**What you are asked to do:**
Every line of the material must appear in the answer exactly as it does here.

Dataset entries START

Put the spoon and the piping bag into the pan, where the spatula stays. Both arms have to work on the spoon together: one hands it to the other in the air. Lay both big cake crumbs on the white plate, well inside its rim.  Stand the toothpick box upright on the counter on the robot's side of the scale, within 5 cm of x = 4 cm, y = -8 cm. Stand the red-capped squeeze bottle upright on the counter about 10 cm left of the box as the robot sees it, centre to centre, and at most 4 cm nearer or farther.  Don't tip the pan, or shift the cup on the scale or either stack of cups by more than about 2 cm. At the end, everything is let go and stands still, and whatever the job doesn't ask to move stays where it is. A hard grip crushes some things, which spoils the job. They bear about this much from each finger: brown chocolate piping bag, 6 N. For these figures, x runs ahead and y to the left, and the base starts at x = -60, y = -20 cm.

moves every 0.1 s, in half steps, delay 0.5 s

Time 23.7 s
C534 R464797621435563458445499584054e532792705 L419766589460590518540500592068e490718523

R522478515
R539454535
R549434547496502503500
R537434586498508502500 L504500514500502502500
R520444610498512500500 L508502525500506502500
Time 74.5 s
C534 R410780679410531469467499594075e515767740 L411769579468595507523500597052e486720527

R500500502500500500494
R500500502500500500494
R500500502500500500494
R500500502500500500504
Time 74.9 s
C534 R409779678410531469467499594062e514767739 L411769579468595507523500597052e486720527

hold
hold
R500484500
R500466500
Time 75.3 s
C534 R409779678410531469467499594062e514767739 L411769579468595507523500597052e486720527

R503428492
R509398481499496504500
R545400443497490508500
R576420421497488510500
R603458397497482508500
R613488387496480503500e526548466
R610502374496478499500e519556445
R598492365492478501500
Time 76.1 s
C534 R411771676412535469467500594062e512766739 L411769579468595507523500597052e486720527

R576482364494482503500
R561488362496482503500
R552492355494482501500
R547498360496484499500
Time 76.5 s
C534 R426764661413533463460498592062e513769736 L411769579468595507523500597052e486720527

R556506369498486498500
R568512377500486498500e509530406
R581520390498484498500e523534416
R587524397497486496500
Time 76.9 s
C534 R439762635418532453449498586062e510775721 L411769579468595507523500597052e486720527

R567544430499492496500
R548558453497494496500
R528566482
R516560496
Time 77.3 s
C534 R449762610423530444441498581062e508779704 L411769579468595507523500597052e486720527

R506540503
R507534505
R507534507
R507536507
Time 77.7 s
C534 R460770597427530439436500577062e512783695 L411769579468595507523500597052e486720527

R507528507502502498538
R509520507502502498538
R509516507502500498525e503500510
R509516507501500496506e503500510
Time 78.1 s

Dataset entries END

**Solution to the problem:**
Put the spoon and the piping bag into the pan, where the spatula stays. Both arms have to work on the spoon together: one hands it to the other in the air. Lay both big cake crumbs on the white plate, well inside its rim.  Stand the toothpick box upright on the counter on the robot's side of the scale, within 5 cm of x = 4 cm, y = -8 cm. Stand the red-capped squeeze bottle upright on the counter about 10 cm left of the box as the robot sees it, centre to centre, and at most 4 cm nearer or farther.  Don't tip the pan, or shift the cup on the scale or either stack of cups by more than about 2 cm. At the end, everything is let go and stands still, and whatever the job doesn't ask to move stays where it is. A hard grip crushes some things, which spoils the job. They bear about this much from each finger: brown chocolate piping bag, 6 N. For these figures, x runs ahead and y to the left, and the base starts at x = -60, y = -20 cm.

moves every 0.1 s, in half steps, delay 0.5 s

Time 23.7 s
C534 R464797621435563458445499584054e532792705 L419766589460590518540500592068e490718523

R522478515
R539454535
R549434547496502503500
R537434586498508502500 L504500514500502502500
R520444610498512500500 L508502525500506502500
Time 74.5 s
C534 R410780679410531469467499594075e515767740 L411769579468595507523500597052e486720527

R500500502500500500494
R500500502500500500494
R500500502500500500494
R500500502500500500504
Time 74.9 s
C534 R409779678410531469467499594062e514767739 L411769579468595507523500597052e486720527

hold
hold
R500484500
R500466500
Time 75.3 s
C534 R409779678410531469467499594062e514767739 L411769579468595507523500597052e486720527

R503428492
R509398481499496504500
R545400443497490508500
R576420421497488510500
R603458397497482508500
R613488387496480503500e526548466
R610502374496478499500e519556445
R598492365492478501500
Time 76.1 s
C534 R411771676412535469467500594062e512766739 L411769579468595507523500597052e486720527

R576482364494482503500
R561488362496482503500
R552492355494482501500
R547498360496484499500
Time 76.5 s
C534 R426764661413533463460498592062e513769736 L411769579468595507523500597052e486720527

R556506369498486498500
R568512377500486498500e509530406
R581520390498484498500e523534416
R587524397497486496500
Time 76.9 s
C534 R439762635418532453449498586062e510775721 L411769579468595507523500597052e486720527

R567544430499492496500
R548558453497494496500
R528566482
R516560496
Time 77.3 s
C534 R449762610423530444441498581062e508779704 L411769579468595507523500597052e486720527

R506540503
R507534505
R507534507
R507536507
Time 77.7 s
C534 R460770597427530439436500577062e512783695 L411769579468595507523500597052e486720527

R507528507502502498538
R509520507502502498538
R509516507502500498525e503500510
R509516507501500496506e503500510
Time 78.1 s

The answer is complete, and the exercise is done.